I knew then that I had the clue to her thought. The marriage she had missed was on her mind. It created an obsession or a broken heart, I wasn't quite sure which. It was what she wanted to talk about, though her glance fell before the spark of intelligence in mine.

[Ill.u.s.tration: THE MARRIAGE SHE HAD MISSED WAS ON HER MIND. IT CREATED AN OBSESSION OR A BROKEN HEART, I WASN'T QUITE SURE WHICH]

Since there was nothing I could say in actual words, I merely murmured sympathetically. At the same time there came to me, like the slow breaking of a dawn, an illuminating glimpse of the great J. Howard's life. I seemed to be admitted into its secret, into a perception of its weak spot, more fully than his wife had any notion of. She would never, I was sure, see what she was betraying to me from my point of view. She would never see how she was giving him away. She wouldn't even see how she was giving away herself--she was so sweet, and gentle, and child-like, and unsuspecting.

I don't know for how many seconds her quiet, inconsequential speech trickled on without my being able to follow it. I came to myself again, as it were, on hearing her say:

"And if you do love him, oh, don't give him up!"

I grasped the fact then that I had lost something about Hugh, and did my best to catch up with it.

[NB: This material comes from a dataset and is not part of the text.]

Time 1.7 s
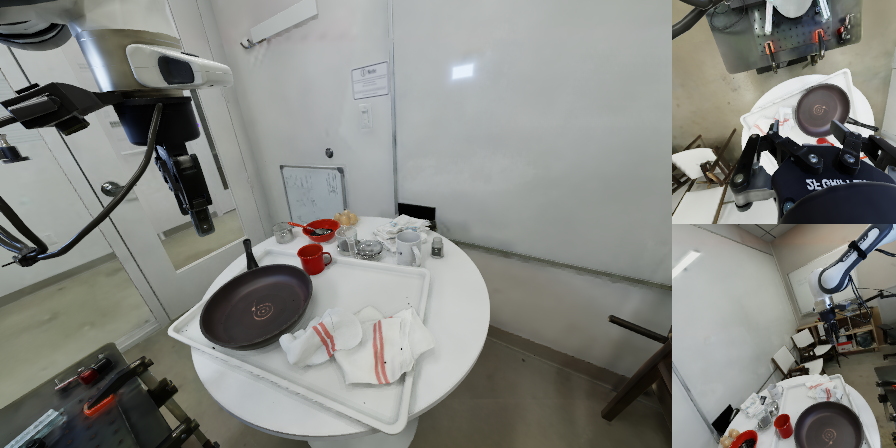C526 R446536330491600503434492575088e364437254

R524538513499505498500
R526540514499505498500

"I don't mean to, if either of my conditions is fulfilled. You heard what they were."

"Oh, but if I were you I wouldn't make them. That's where I think you're wrong. If you love him--"

"I couldn't steal him from his family, even if I loved him."

"Oh, but it wouldn't be stealing. When two people love each other there's nothing else to think about."

"And yet that might sometimes be dangerous doctrine."

"If there was never any danger there'd never be any courage. And courage is one of the finest things in life."

"Yes, of course; but even courage can carry one very far."

"Nothing can carry us so far as love. I see that now. It's why I'm anxious about poor Hugh. I--I know a man who--who loves a woman whom he--he couldn't marry, and--" She caught herself up. "I'm fond of Hugh, you see, even though he doesn't like me. I wish he understood, that they all understood--that--that it isn't my fault. If I could have had my way--" She righted herself here with a slight change of tense. "If I could have my way, Hugh would marry the woman he's in love with and who's in love with him."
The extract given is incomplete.